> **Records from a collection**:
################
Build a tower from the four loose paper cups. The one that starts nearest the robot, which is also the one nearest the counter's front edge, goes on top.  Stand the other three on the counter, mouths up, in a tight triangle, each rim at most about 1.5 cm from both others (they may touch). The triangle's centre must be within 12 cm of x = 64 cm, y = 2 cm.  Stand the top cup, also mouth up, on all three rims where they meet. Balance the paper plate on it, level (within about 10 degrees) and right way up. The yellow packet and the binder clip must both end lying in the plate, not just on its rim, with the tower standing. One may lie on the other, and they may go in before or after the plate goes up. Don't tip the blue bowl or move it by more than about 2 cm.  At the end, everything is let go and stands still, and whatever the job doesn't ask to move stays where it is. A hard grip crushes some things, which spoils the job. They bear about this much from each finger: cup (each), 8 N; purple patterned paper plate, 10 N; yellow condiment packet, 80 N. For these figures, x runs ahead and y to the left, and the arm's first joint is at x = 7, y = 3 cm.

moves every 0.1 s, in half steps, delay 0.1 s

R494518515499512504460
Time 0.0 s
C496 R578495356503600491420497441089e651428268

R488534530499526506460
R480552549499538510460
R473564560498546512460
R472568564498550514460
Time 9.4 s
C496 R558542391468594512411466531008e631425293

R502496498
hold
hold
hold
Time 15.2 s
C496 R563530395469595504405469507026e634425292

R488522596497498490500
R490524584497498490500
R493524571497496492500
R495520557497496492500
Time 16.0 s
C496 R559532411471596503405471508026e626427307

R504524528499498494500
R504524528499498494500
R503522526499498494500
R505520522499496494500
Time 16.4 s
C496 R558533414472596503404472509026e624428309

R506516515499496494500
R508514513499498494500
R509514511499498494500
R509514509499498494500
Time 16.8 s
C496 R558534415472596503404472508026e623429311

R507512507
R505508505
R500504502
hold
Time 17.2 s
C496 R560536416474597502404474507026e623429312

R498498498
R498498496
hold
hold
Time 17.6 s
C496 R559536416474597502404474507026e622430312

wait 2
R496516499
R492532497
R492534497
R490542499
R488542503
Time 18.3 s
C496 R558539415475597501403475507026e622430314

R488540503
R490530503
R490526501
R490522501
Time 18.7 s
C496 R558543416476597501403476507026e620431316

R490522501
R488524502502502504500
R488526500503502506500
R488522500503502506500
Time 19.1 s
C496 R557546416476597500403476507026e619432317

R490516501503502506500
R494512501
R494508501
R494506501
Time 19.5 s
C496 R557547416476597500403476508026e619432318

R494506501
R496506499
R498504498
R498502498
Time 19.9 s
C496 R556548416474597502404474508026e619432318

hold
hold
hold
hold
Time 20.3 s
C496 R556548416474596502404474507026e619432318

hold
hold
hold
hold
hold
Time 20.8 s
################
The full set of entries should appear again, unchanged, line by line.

Build a tower from the four loose paper cups. The one that starts nearest the robot, which is also the one nearest the counter's front edge, goes on top.  Stand the other three on the counter, mouths up, in a tight triangle, each rim at most about 1.5 cm from both others (they may touch). The triangle's centre must be within 12 cm of x = 64 cm, y = 2 cm.  Stand the top cup, also mouth up, on all three rims where they meet. Balance the paper plate on it, level (within about 10 degrees) and right way up. The yellow packet and the binder clip must both end lying in the plate, not just on its rim, with the tower standing. One may lie on the other, and they may go in before or after the plate goes up. Don't tip the blue bowl or move it by more than about 2 cm.  At the end, everything is let go and stands still, and whatever the job doesn't ask to move stays where it is. A hard grip crushes some things, which spoils the job. They bear about this much from each finger: cup (each), 8 N; purple patterned paper plate, 10 N; yellow condiment packet, 80 N. For these figures, x runs ahead and y to the left, and the arm's first joint is at x = 7, y = 3 cm.

moves every 0.1 s, in half steps, delay 0.1 s

R494518515499512504460
Time 0.0 s
C496 R578495356503600491420497441089e651428268

R488534530499526506460
R480552549499538510460
R473564560498546512460
R472568564498550514460
Time 9.4 s
C496 R558542391468594512411466531008e631425293

R502496498
hold
hold
hold
Time 15.2 s
C496 R563530395469595504405469507026e634425292

R488522596497498490500
R490524584497498490500
R493524571497496492500
R495520557497496492500
Time 16.0 s
C496 R559532411471596503405471508026e626427307

R504524528499498494500
R504524528499498494500
R503522526499498494500
R505520522499496494500
Time 16.4 s
C496 R558533414472596503404472509026e624428309

R506516515499496494500
R508514513499498494500
R509514511499498494500
R509514509499498494500
Time 16.8 s
C496 R558534415472596503404472508026e623429311

R507512507
R505508505
R500504502
hold
Time 17.2 s
C496 R560536416474597502404474507026e623429312

R498498498
R498498496
hold
hold
Time 17.6 s
C496 R559536416474597502404474507026e622430312

wait 2
R496516499
R492532497
R492534497
R490542499
R488542503
Time 18.3 s
C496 R558539415475597501403475507026e622430314

R488540503
R490530503
R490526501
R490522501
Time 18.7 s
C496 R558543416476597501403476507026e620431316

R490522501
R488524502502502504500
R488526500503502506500
R488522500503502506500
Time 19.1 s
C496 R557546416476597500403476507026e619432317

R490516501503502506500
R494512501
R494508501
R494506501
Time 19.5 s
C496 R557547416476597500403476508026e619432318

R494506501
R496506499
R498504498
R498502498
Time 19.9 s
C496 R556548416474597502404474508026e619432318

hold
hold
hold
hold
Time 20.3 s
C496 R556548416474596502404474507026e619432318

hold
hold
hold
hold
hold
Time 20.8 s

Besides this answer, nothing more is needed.